Here as on earth there are as
many experiences as there are individualities, and remember that I
am giving you my own experience and what I learn.
I was from the first quite
conscious of my own old personality with its desires and ideas,
only the externals had disappeared. My curiosity to know was as
great as ever, and it was as if I had suddenly been transported to
some strange and delightful country where conditions of climate
and beauty of aspect were so perfect that the annoyances incident
to earth life had vanished and all the obstacles to perfect
expression had been dissipated. I remembered my past but could
realize its best aspirations and felt free and happy in the
conscious strength given me by the transcendent atmosphere of
love. It is something of which earth gives you no idea. It is
real, it is intelligent, it is exquisitely beautiful, it is
exhilarating, it gives clearness of vision and strength of
purpose, life and certainty of progression.
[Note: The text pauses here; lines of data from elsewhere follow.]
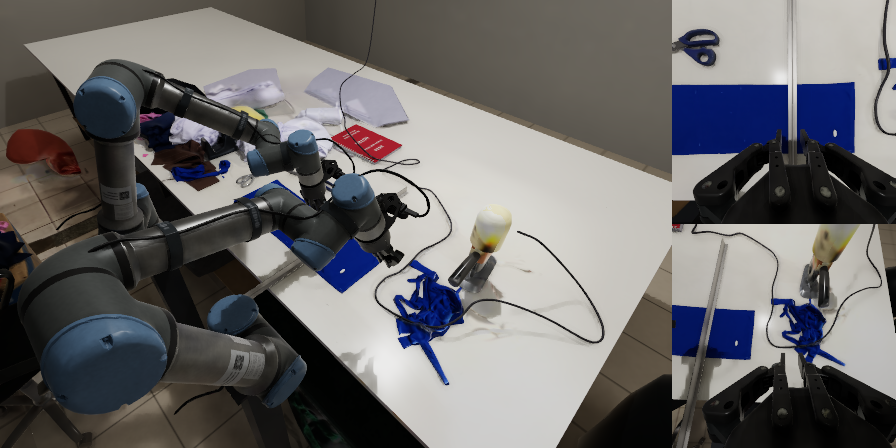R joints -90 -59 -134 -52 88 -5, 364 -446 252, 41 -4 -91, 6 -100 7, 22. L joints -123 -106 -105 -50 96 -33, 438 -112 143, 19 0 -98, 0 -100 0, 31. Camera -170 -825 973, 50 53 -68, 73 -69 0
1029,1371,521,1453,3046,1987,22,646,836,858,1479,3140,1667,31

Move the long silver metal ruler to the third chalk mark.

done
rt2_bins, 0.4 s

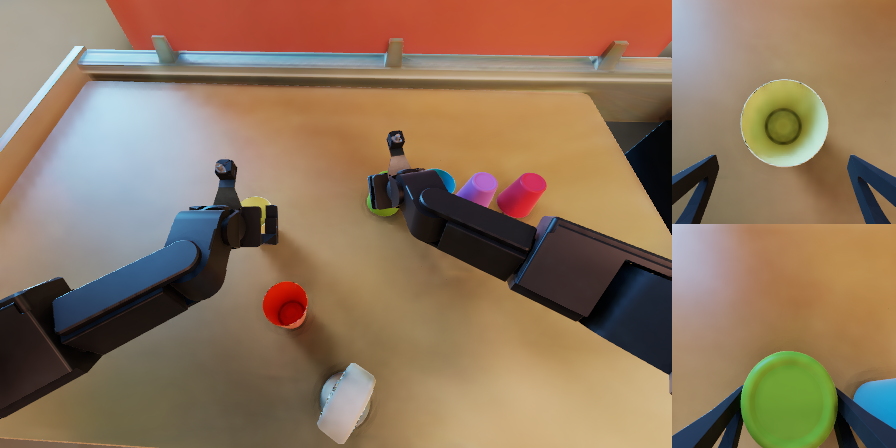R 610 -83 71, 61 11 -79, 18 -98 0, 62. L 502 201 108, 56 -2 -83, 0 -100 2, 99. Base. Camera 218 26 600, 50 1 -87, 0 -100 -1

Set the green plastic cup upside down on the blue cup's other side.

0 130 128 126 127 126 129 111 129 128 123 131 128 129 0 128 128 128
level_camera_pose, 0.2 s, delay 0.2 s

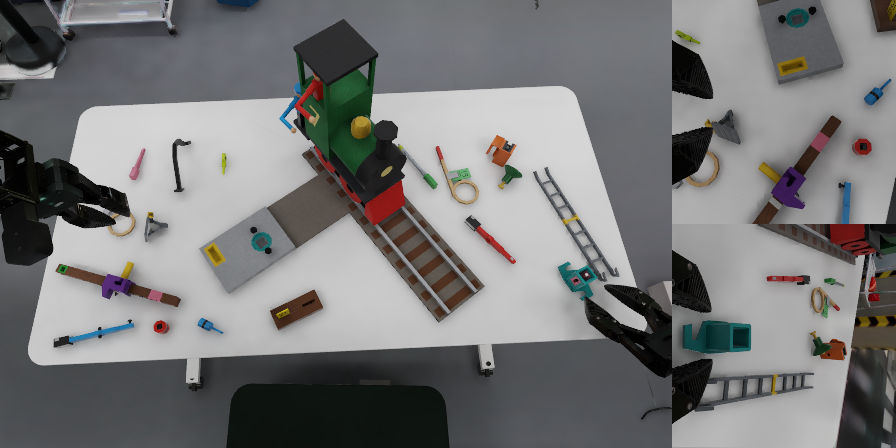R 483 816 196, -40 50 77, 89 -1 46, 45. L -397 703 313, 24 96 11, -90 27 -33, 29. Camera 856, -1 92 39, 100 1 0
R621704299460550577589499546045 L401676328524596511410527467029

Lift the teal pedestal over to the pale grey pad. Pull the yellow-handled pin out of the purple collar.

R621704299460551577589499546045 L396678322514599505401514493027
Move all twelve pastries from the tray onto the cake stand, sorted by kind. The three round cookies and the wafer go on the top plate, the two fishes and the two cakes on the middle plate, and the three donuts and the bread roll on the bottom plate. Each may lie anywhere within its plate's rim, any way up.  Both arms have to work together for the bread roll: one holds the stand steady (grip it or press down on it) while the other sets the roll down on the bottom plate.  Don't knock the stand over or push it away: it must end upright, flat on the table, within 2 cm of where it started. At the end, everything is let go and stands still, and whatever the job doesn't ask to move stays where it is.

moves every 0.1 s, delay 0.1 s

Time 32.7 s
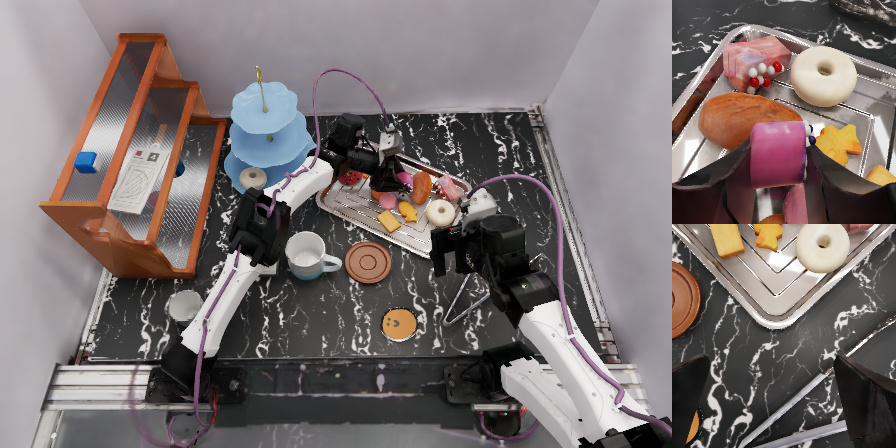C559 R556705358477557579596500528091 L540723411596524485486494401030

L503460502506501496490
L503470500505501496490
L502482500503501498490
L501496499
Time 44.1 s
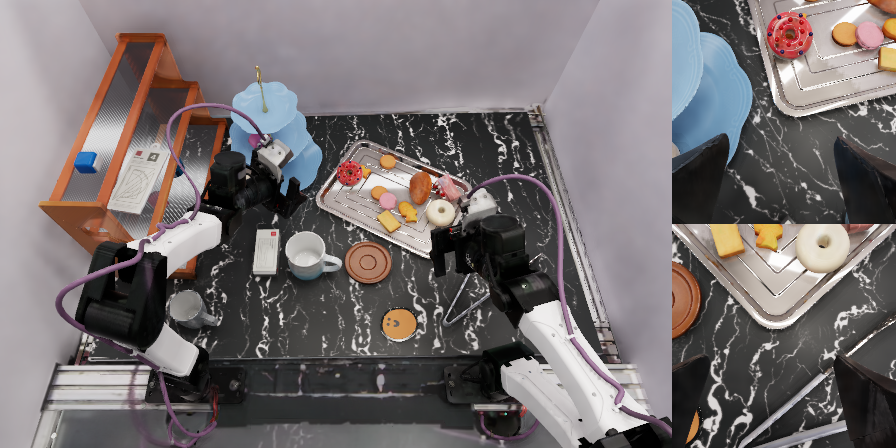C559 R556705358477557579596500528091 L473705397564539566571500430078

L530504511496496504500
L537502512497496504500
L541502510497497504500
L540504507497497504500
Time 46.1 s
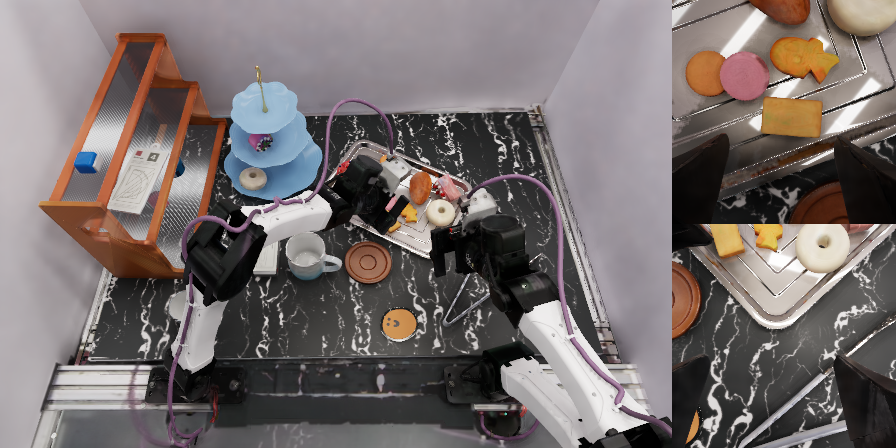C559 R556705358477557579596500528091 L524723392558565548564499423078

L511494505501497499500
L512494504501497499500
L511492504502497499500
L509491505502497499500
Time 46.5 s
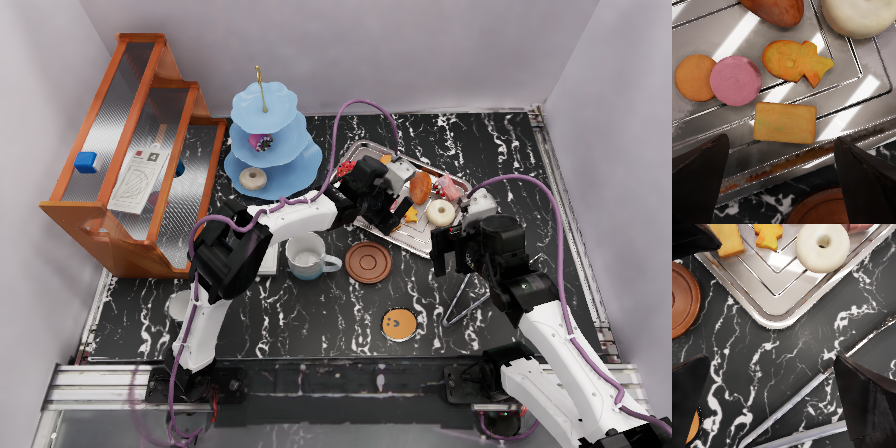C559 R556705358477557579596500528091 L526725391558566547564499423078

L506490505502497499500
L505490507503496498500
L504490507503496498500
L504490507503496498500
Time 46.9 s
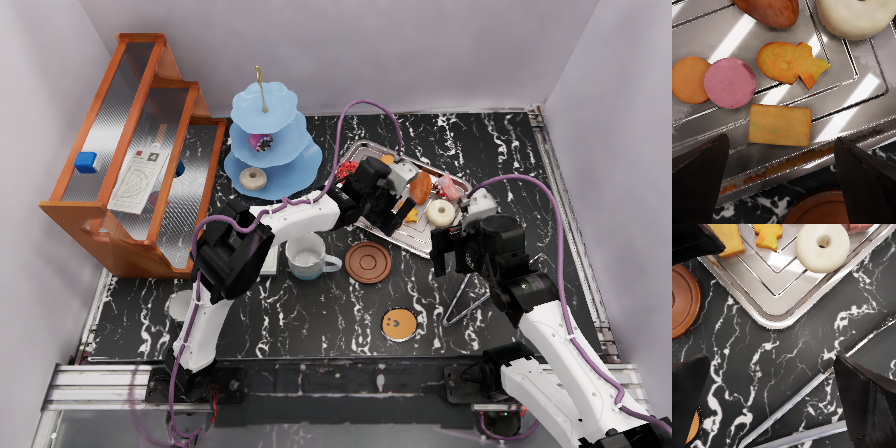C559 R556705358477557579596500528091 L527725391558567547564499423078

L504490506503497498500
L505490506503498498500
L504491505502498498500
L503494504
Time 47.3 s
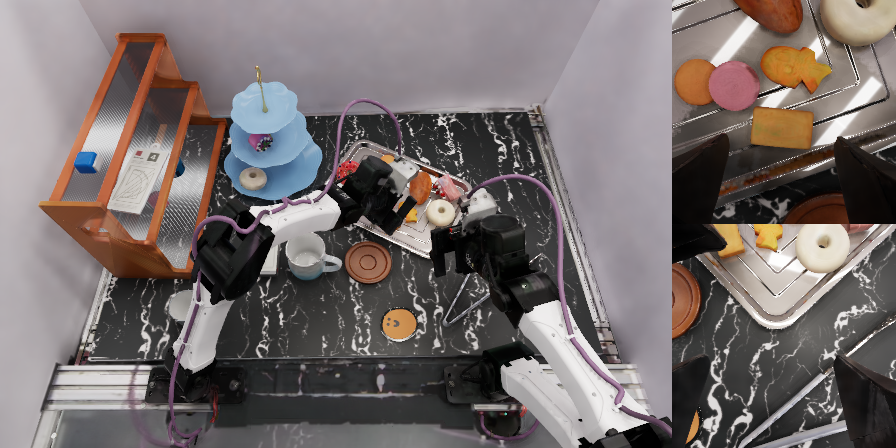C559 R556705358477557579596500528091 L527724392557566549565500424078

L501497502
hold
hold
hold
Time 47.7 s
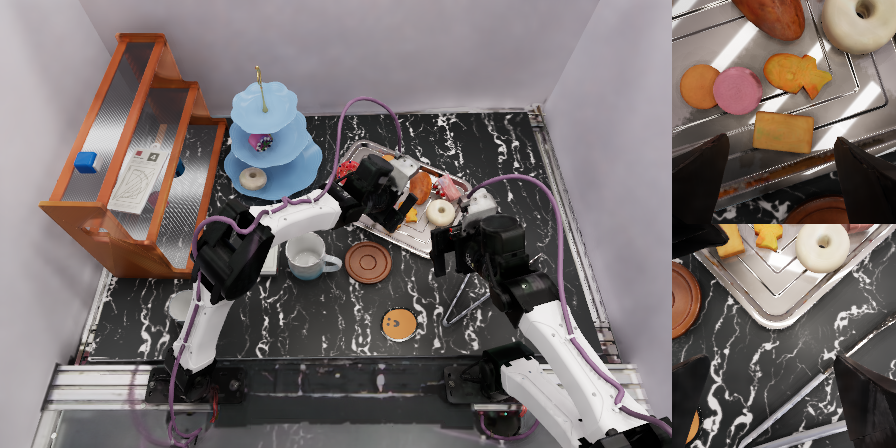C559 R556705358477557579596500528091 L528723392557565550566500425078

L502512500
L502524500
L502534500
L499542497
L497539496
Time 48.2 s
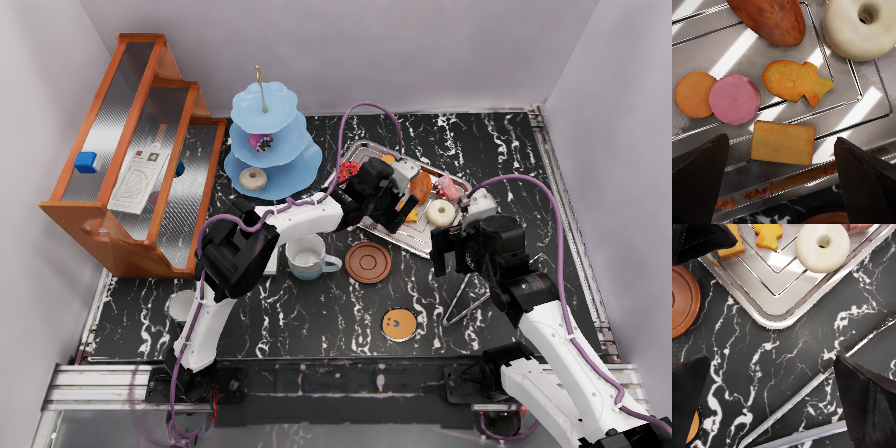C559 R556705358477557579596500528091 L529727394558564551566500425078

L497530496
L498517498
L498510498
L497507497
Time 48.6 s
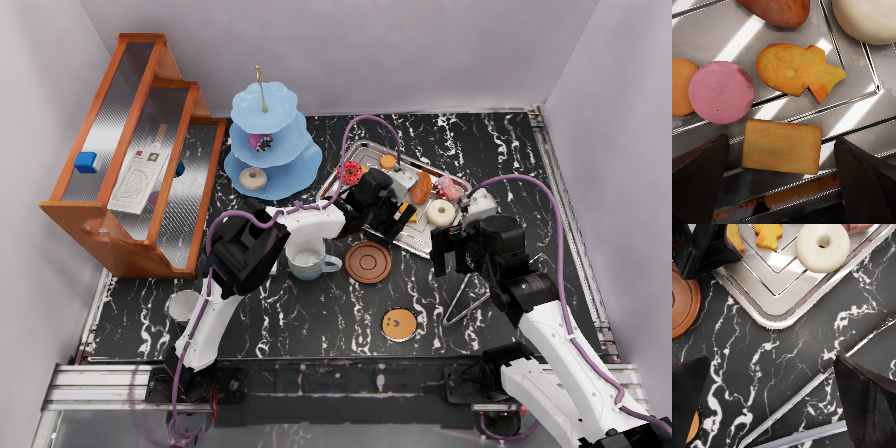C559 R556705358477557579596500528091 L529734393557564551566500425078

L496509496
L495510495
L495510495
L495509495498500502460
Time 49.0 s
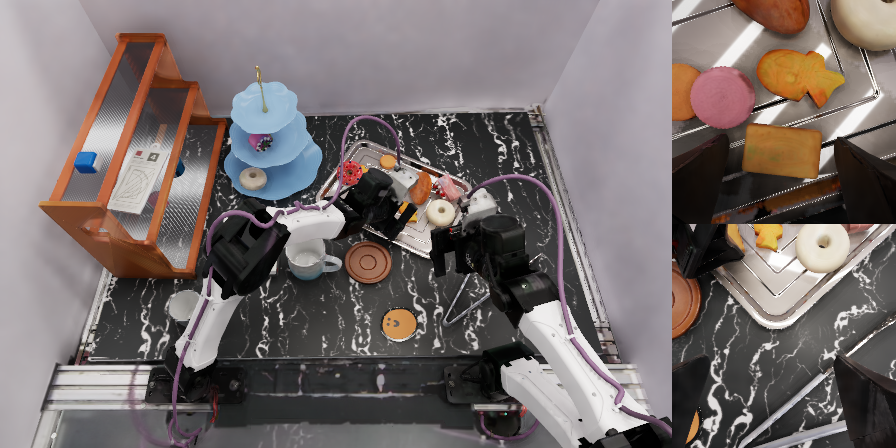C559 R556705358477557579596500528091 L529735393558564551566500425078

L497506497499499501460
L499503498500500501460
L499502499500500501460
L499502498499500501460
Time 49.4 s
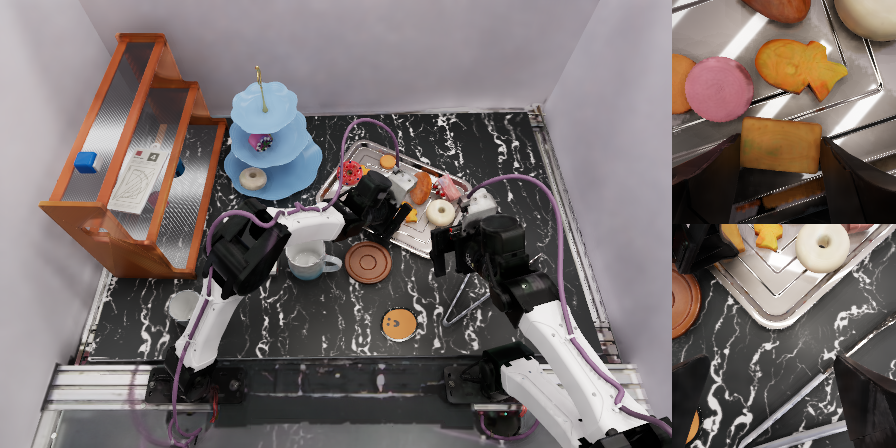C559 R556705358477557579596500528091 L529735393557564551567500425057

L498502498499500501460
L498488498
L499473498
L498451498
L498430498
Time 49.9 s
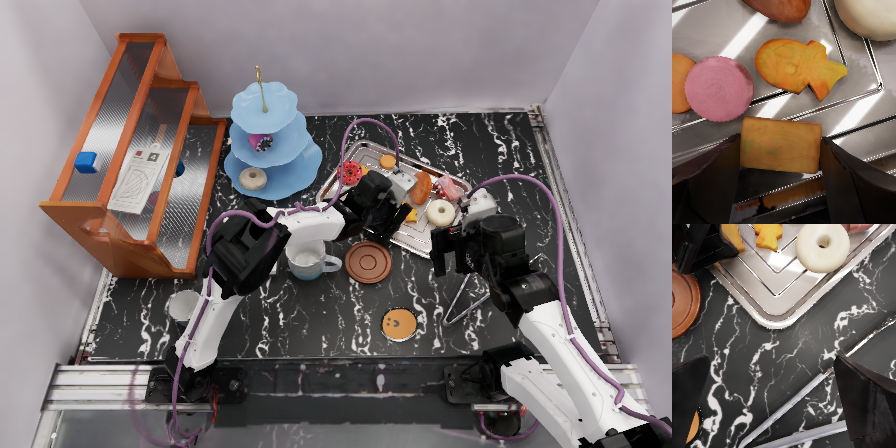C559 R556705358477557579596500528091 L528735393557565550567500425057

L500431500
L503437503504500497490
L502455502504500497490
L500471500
In its light and joy
we know that the best is possible.
As far as our life is concerned
nothing is difficult, but to communicate with earth is
difficult. It requires concentration of purpose and the great
strength of will of Meslom to accomplish it.
Enough for this morning.
May 8, 1917.
The joy that pervades life on
this plane is difficult to put into words for you. Here thoughts
and ideas are interchanged by a sort of automatic intercourse, or
rather an interpenetration of mind. Words and languages have
ceased to be necessary
as a vehicle of communication.
I am sauntering along paths among exquisite flowers and trees in the
glorious light of a perfect day. This light in itself is a
marvellous pleasure to the senses we now possess. It is a glorious,
enveloping, self-radiant glow that leaves no shade and comes from no sun. It seems to be self-generating, but never too
great to be perfect. It does not seem to generate heat, only light
and joy.
I wander on with Meslom, and as
I go on I understand more and more of his teaching. There is no
hurry, and I know I can only see so far as my development permits,
but I know too that there is to be no obstacle to perfection. I
know there are many near me but so far I feel no need of their presence. My life is a
purely intellectual one passed in the pursuit or rather the absorption of knowledge which every day becomes
clearer.
Nothing of my earthly
experience could be compared with this except some rare moments of extreme youth when in the company of some great
mind I felt the joy and exaltation
of the discoverer when finding
some unknown treasure.
Here, too, there is clarity of
vision, and no artificial obstacles come between the searcher and
the truth and no barriers are set up by personalities. The mind is
liberated from all bonds and is not only perfectly free but entirely
capable of understanding
more and more each day.
I want you to feel with me the
atmosphere in which I live, so I am always trying to put into words
the unspeakable. It is so difficult! I go slowly. Do you realize how
you have felt in the rare moments of life when natural beauty was so
great that words were not only superfluous but discordant? So I
feel, and so is my language halting before the beauty and glory of
nature as I see it.
Have you gone quite away? Meslom.
L. cannot give more to-day but
wants you to be with him
in thought so as to help him to translate further his experiences.